Video-based environment design and development should strive to increase students’ intrinsic motivations and make users feel familiar. For example, the interface and functionalities of the environment should be user-friendly by incorporating standard user-centric design principles. Hence, usability testing and intuitive design on these environments are crucial.

Another important fact that video producers and interaction designers should consider is that many times, short videos are not used consistently, resulting in lower adoption. Hence, although short videos have many uses, student engagement is many times low. Videos are ideal for reviewing and scanning through content; however, motivating users to watch the full videos increases their IU and as a consequence exhibits high engagement. Another important aspect is the possession and maintenance of institutional video environments, or at least to embed videos in an institutional Web site. This is of great importance for students, since we found that they perceive videos provided by an institutional Web site or video-based environment more useful, even when the videos are exactly the same.
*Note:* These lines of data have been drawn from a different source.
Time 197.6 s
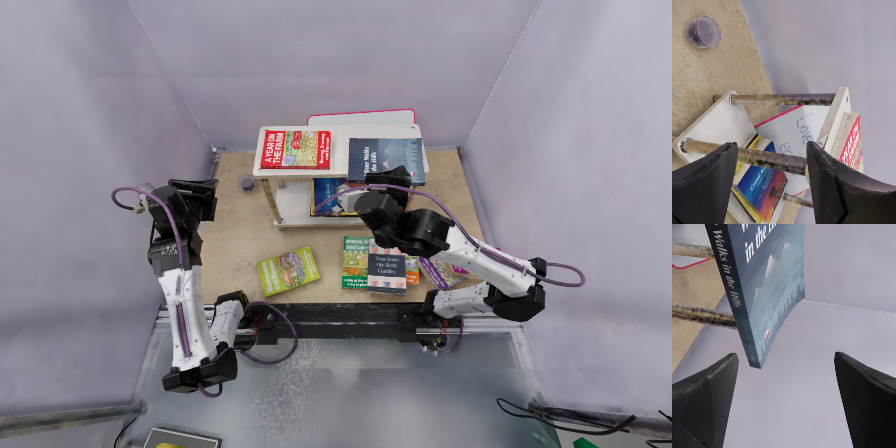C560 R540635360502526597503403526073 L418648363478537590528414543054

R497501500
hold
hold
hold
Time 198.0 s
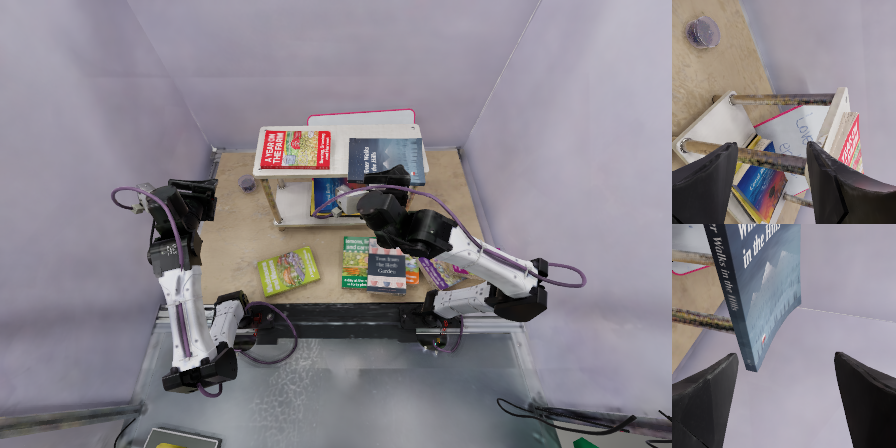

Future research would valuably contribute to the understanding of students’ engagement with videos. In addition, it would be interesting to see how other usage styles, such as navigation and video genres, are related to student engagement. In the next step of this ongoing project, we will deliver another video-assisted course via a video environment with detailed analytics functionality. Doing so will allow us to discover important design principles for video-environments and the development of video content; hence, we will be able to identify design and practical aspects for improving students’ engagement with video learning materials.